# Chapter 002

## Series

f(x) = f(0) + \frac{f'(0)}{1!}x + \frac{f''(0)}{2!}x^2 + \frac{f'''(0)}{3!}x^3 + ...

Example 2.1: Evaluate: $S &= 1 + x + x^2 + x^3 + ... + x^n$

The idea is to write $S$ in terms of a shorter version of $S$ without using $n$ and the find $S$.

\begin{align*} S & = 1 + x + x^2 + x^3 + ... + x^n \\ & = x(S - x^n) + 1 \\ (1 - x)S & = 1 - x^{n + 1} \\ S & = \frac{1 - x^{n + 1}}{1 - x} \\ \end{align*}

(this is equivalent as multiply both side by $(1 - x)$)

Example 2.2: Evaluate: $S &= 1 + x + x^2 + x^3 + ...$ for $|x| < 1$ (WARNING: this is infinite series)

The idea is the same, you get $S = \lim_{n \rightarrow \infty} \frac{1 - x^{n + 1}}{1 - x}= \frac{1}{1 - x}$. Be careful, if $|x| \geq 1$, then the series diverge.

Example 2.3: Evaluate $S = 1 + 2x + 3x^2 + 4x^3 + ... + nx^{n - 1}$

This is the derivative of a known sum.

\begin{align*} S & = \frac{d}{dx}(1 + x + x^2 + x^3 + .. + x^n) \\ & = \frac{d}{dx} \frac{1 - x^{n - 1}}{1 - xe} \\ & = \frac{1 - (n + 1)n^x + nx^{n+1}}{(1 - x)^2} \\ \end{align*}

The above assumes $x \neq 1$. When $x = 1$, $S = \frac{n(n + 1)}{2}$

## Integration

Integration by parts:

We have $\int_a^b f'' g dx = |_a^b f' g - \int_a^b f' g' dx$

\begin{align*} & \int_a^b \frac{d}{dx}(uv) \\ = & \int_a^b (v dv + u dv) \\ = & |_a^b uv \\ \end{align*} \implies \int_a^b v dv = [uv]_a^b - \int_a^b u dv

where $du = u'(x) dx$ and $dv = v'(x) dx$

Change of variable: Change variable dependency in dimensional integration.
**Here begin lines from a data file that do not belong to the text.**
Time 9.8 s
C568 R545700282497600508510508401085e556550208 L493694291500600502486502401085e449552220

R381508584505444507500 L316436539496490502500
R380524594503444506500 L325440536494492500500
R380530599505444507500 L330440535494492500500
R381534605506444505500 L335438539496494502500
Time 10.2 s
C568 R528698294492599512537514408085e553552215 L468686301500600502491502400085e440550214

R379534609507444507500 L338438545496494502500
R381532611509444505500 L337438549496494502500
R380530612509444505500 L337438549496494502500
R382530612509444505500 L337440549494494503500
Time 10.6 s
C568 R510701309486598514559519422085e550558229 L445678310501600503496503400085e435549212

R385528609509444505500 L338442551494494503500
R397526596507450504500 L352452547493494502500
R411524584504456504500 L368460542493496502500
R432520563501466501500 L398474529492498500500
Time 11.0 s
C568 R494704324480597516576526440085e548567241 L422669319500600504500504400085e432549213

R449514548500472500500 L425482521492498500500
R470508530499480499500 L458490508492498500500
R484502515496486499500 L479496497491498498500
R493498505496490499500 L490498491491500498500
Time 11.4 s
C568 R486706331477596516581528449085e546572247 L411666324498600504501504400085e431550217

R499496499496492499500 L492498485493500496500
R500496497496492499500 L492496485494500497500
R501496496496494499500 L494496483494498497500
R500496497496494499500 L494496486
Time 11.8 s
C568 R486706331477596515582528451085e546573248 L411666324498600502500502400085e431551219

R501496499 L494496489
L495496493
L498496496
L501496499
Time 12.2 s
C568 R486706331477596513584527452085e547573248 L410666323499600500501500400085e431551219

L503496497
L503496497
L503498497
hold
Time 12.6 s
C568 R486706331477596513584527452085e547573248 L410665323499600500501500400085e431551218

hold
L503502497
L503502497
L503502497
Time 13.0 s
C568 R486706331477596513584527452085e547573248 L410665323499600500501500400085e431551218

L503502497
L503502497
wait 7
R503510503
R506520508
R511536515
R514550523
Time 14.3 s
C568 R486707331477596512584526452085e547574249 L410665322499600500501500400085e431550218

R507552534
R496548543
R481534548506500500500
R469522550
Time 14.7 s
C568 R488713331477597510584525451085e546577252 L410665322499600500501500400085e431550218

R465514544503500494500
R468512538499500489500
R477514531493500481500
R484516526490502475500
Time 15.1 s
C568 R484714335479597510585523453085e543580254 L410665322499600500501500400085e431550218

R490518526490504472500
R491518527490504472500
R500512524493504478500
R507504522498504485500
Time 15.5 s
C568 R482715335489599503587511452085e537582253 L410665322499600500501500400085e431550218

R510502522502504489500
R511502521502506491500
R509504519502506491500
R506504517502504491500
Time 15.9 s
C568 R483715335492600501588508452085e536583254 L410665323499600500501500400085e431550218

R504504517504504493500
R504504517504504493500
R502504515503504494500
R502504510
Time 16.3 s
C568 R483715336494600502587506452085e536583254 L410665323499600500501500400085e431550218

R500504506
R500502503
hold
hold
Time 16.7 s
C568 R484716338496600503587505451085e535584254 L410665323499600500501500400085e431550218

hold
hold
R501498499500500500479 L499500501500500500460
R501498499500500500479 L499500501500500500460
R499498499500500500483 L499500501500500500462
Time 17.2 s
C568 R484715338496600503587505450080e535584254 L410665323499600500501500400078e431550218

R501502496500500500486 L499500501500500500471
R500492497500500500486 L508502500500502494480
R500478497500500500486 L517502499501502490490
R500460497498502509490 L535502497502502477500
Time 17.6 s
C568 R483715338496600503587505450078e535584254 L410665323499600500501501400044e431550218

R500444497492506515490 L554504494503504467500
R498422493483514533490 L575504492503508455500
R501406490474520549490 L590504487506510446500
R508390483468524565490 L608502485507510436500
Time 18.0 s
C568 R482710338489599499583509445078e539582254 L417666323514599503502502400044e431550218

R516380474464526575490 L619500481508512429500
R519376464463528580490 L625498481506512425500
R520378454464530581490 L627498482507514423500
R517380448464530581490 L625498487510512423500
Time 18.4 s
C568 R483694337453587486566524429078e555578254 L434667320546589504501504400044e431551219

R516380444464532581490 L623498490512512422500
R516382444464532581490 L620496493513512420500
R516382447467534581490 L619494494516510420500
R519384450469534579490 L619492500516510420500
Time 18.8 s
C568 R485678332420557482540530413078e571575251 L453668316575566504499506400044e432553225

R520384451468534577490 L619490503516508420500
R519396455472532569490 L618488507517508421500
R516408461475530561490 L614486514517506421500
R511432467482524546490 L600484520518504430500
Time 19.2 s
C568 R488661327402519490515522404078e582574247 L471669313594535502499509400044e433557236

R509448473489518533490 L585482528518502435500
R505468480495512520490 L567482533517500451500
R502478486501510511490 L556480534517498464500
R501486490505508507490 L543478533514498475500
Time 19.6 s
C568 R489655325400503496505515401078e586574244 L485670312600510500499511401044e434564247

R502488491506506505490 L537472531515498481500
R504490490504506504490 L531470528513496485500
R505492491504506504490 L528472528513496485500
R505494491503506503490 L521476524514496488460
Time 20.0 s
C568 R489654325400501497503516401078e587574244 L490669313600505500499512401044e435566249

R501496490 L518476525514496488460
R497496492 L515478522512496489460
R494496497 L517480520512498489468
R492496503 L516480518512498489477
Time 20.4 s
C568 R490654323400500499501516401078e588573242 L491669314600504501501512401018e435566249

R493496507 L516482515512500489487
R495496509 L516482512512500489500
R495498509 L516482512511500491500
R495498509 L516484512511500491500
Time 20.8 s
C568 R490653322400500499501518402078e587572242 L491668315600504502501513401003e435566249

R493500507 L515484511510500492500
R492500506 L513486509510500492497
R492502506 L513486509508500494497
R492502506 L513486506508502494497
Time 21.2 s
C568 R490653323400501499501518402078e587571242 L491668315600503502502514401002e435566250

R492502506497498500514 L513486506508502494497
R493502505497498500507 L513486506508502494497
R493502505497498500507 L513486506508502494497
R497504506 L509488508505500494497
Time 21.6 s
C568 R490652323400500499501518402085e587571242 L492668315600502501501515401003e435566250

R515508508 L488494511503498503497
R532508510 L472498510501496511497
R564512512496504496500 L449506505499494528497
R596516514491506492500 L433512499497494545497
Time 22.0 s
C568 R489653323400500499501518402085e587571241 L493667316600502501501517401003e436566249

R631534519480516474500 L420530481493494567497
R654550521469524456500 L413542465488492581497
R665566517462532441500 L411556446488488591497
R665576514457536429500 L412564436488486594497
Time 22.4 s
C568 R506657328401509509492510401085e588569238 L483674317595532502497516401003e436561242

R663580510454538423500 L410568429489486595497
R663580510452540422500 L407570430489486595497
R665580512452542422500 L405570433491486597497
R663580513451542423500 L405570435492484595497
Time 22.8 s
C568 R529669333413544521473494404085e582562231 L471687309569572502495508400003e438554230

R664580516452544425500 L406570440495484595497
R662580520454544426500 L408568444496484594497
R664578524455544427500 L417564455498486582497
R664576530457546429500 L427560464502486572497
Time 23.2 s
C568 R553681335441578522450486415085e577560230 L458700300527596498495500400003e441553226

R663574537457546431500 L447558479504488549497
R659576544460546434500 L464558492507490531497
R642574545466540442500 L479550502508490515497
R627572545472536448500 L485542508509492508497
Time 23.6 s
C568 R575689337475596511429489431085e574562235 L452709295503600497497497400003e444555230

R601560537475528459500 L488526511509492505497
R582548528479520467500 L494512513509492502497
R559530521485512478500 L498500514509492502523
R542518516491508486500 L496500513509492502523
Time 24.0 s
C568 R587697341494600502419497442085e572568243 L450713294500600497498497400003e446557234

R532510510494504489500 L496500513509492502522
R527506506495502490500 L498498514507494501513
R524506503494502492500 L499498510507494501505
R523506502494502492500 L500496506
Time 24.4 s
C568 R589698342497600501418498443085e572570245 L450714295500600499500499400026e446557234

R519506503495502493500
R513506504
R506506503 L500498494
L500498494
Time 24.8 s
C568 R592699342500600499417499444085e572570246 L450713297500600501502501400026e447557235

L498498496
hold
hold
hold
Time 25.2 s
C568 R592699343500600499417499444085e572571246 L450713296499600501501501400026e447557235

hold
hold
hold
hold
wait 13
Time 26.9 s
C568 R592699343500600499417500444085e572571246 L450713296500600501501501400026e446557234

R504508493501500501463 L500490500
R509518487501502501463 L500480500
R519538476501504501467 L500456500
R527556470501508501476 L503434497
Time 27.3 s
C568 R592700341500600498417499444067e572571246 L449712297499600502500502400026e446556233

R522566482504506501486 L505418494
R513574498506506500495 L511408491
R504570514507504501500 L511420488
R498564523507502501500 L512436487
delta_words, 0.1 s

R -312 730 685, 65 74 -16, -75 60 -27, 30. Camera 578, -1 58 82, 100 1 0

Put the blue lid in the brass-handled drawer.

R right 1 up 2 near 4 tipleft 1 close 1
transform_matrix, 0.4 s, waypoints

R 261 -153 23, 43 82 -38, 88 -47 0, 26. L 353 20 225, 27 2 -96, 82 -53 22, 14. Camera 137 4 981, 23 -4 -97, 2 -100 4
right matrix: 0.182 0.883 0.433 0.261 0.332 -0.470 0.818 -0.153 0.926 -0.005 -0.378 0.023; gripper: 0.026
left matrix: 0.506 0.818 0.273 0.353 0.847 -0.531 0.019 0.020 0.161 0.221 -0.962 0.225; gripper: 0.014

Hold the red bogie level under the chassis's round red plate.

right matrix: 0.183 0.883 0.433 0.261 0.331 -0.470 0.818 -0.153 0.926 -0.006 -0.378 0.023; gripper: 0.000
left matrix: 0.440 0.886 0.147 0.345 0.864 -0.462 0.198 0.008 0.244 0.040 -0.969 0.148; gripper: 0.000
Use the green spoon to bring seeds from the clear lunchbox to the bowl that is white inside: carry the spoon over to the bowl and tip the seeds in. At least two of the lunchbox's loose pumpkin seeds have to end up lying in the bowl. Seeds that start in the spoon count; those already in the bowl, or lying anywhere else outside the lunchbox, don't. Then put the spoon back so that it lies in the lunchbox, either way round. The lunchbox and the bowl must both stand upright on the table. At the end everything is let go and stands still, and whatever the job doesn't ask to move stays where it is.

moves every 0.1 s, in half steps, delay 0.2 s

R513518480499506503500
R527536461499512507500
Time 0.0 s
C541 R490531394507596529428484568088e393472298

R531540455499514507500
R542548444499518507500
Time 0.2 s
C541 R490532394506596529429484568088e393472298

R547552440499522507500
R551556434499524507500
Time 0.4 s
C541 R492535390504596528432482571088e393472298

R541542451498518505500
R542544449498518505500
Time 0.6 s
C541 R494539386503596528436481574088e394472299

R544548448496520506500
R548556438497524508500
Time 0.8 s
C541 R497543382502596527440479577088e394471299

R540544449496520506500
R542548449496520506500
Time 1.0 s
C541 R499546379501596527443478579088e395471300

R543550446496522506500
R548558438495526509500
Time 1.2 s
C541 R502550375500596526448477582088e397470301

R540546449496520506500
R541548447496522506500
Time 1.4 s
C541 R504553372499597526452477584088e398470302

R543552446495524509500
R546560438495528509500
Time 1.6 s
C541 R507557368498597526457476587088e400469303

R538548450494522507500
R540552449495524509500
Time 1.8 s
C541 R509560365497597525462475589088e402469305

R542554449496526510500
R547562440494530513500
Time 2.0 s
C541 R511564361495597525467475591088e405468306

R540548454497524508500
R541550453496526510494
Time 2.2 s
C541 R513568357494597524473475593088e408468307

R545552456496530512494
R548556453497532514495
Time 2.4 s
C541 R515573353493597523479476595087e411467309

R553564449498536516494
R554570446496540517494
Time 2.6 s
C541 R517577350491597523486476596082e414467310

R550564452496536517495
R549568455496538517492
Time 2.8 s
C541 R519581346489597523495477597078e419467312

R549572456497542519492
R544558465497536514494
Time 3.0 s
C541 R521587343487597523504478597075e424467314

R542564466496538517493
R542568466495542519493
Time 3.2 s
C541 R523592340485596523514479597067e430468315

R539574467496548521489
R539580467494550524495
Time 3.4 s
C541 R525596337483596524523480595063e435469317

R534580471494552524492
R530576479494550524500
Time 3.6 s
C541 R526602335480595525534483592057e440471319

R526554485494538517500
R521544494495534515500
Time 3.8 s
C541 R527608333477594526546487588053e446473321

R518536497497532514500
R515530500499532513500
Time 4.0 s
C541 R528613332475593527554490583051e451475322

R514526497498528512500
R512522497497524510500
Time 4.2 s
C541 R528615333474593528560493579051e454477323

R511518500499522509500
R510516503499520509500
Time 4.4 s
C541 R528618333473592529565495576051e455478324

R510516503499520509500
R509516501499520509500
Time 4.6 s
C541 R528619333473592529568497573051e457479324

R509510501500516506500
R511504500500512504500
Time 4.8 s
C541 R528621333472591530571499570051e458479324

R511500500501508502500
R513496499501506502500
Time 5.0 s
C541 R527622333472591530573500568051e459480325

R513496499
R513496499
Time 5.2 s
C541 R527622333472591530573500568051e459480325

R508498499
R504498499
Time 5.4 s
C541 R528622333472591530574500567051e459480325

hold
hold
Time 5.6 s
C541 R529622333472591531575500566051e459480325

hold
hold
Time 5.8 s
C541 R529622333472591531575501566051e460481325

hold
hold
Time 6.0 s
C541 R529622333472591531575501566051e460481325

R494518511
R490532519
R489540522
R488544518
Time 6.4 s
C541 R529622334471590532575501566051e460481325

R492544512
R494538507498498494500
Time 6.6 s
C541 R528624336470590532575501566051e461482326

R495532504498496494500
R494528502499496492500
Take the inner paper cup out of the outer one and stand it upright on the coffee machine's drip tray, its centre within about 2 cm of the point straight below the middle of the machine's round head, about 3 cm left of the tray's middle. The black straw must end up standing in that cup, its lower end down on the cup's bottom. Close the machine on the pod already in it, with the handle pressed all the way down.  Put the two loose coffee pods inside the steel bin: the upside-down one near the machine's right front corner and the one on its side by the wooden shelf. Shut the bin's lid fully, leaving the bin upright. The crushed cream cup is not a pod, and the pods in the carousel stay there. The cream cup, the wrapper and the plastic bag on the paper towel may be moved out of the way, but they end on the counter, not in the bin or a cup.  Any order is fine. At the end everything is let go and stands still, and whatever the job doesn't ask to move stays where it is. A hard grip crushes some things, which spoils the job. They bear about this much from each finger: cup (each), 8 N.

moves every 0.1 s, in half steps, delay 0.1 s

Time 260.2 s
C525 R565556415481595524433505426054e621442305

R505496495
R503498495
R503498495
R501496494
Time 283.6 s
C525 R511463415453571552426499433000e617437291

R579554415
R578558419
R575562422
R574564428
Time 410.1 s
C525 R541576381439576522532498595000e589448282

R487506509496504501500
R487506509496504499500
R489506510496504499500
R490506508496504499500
Please draw a picture.

Fundemental Theory of Calculus: $\frac{d}{dx}\int_a^{g(x)} f(t) dt = f(g(x)) \cdot g'(x)$ (The change of the value $\int_a^{g(x)} f(t) dt$ by tweaking $x$ in $g(x)$ is $f(g(x)) \cdot g'(x)$)

## Taylor Series and Other Limits

The definition of $e$: $e = \lim_{n \rightarrow \infty}(1+\frac{1}{n})^n$

\lim_{n \rightarrow \infty} (1 + \frac{x}{n})^n = \lim_{\frac{n}{x} \rightarrow \infty} (1 + \frac{1}{\frac{n}{x}})^{\frac{nx}{x}} = \lim_{\frac{n}{x} \rightarrow \infty} ((1 + \frac{1}{\frac{n}{x}})^{\frac{n}{x}})^x = e^x

$e^x = 1 + \frac{x}{1!} + \frac{x^2}{2!} + \frac{x^3}{3!} + ...$

n-th Harmonic Number: $H_n = 1 + \frac{1}{2} + \frac{1}{3} + \frac{1}{4} + ... + \frac{1}{n}$

Therefore, we have:

1. $H_n > \int_1^{x+1} \frac{1}{x} dx = ln(n+1)$
2. $H_n - \frac{1}{1} < \int_1^n \frac{1}{x} dx$

Conclusion:

• $\ln (x + 1) < H_n < 1 + \ln (n)$

• $H_n \simeq \ln(n)$

• $\lim_{n \rightarrow \infty} H_n = \infty$

## Combinatorics

Permutation: $n(n-1)(n-2)...(n-(k-1)) = \frac{n!}{(n - k)!}$

Combination: $C_k^n = {n \choose k} = \frac{n!}{(n - k)! \cdot k!}$

${n \choose 0} + {n \choose 1} + {n \choose 2} + ... + {n \choose n} = 2^n$ for number of elements in power set.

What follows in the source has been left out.